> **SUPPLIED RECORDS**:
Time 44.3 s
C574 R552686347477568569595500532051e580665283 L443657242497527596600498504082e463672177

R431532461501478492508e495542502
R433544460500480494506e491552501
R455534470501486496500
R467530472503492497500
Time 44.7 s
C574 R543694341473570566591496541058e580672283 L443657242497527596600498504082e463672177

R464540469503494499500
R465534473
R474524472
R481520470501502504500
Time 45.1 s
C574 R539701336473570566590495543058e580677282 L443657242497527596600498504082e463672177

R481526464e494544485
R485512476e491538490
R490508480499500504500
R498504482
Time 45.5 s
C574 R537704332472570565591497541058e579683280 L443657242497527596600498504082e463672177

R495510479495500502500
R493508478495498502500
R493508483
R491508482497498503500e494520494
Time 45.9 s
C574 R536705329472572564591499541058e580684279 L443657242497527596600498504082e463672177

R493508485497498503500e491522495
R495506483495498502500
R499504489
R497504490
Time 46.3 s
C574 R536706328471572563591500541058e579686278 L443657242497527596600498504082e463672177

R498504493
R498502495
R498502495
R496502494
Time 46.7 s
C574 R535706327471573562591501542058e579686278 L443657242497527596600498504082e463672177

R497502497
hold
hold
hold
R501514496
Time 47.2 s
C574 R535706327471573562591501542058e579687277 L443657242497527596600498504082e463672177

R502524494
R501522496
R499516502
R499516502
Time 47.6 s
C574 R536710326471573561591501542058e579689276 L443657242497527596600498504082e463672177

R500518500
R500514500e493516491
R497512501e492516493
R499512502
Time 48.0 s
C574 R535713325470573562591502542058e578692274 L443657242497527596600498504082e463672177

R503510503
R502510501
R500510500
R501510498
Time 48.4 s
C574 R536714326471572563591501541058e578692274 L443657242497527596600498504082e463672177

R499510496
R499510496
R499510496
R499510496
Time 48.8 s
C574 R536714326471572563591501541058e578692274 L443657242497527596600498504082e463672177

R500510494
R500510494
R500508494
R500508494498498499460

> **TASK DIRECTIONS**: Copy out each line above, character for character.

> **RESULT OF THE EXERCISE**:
Time 44.3 s
C574 R552686347477568569595500532051e580665283 L443657242497527596600498504082e463672177

R431532461501478492508e495542502
R433544460500480494506e491552501
R455534470501486496500
R467530472503492497500
Time 44.7 s
C574 R543694341473570566591496541058e580672283 L443657242497527596600498504082e463672177

R464540469503494499500
R465534473
R474524472
R481520470501502504500
Time 45.1 s
C574 R539701336473570566590495543058e580677282 L443657242497527596600498504082e463672177

R481526464e494544485
R485512476e491538490
R490508480499500504500
R498504482
Time 45.5 s
C574 R537704332472570565591497541058e579683280 L443657242497527596600498504082e463672177

R495510479495500502500
R493508478495498502500
R493508483
R491508482497498503500e494520494
Time 45.9 s
C574 R536705329472572564591499541058e580684279 L443657242497527596600498504082e463672177

R493508485497498503500e491522495
R495506483495498502500
R499504489
R497504490
Time 46.3 s
C574 R536706328471572563591500541058e579686278 L443657242497527596600498504082e463672177

R498504493
R498502495
R498502495
R496502494
Time 46.7 s
C574 R535706327471573562591501542058e579686278 L443657242497527596600498504082e463672177

R497502497
hold
hold
hold
R501514496
Time 47.2 s
C574 R535706327471573562591501542058e579687277 L443657242497527596600498504082e463672177

R502524494
R501522496
R499516502
R499516502
Time 47.6 s
C574 R536710326471573561591501542058e579689276 L443657242497527596600498504082e463672177

R500518500
R500514500e493516491
R497512501e492516493
R499512502
Time 48.0 s
C574 R535713325470573562591502542058e578692274 L443657242497527596600498504082e463672177

R503510503
R502510501
R500510500
R501510498
Time 48.4 s
C574 R536714326471572563591501541058e578692274 L443657242497527596600498504082e463672177

R499510496
R499510496
R499510496
R499510496
Time 48.8 s
C574 R536714326471572563591501541058e578692274 L443657242497527596600498504082e463672177

R500510494
R500510494
R500508494
R500508494498498499460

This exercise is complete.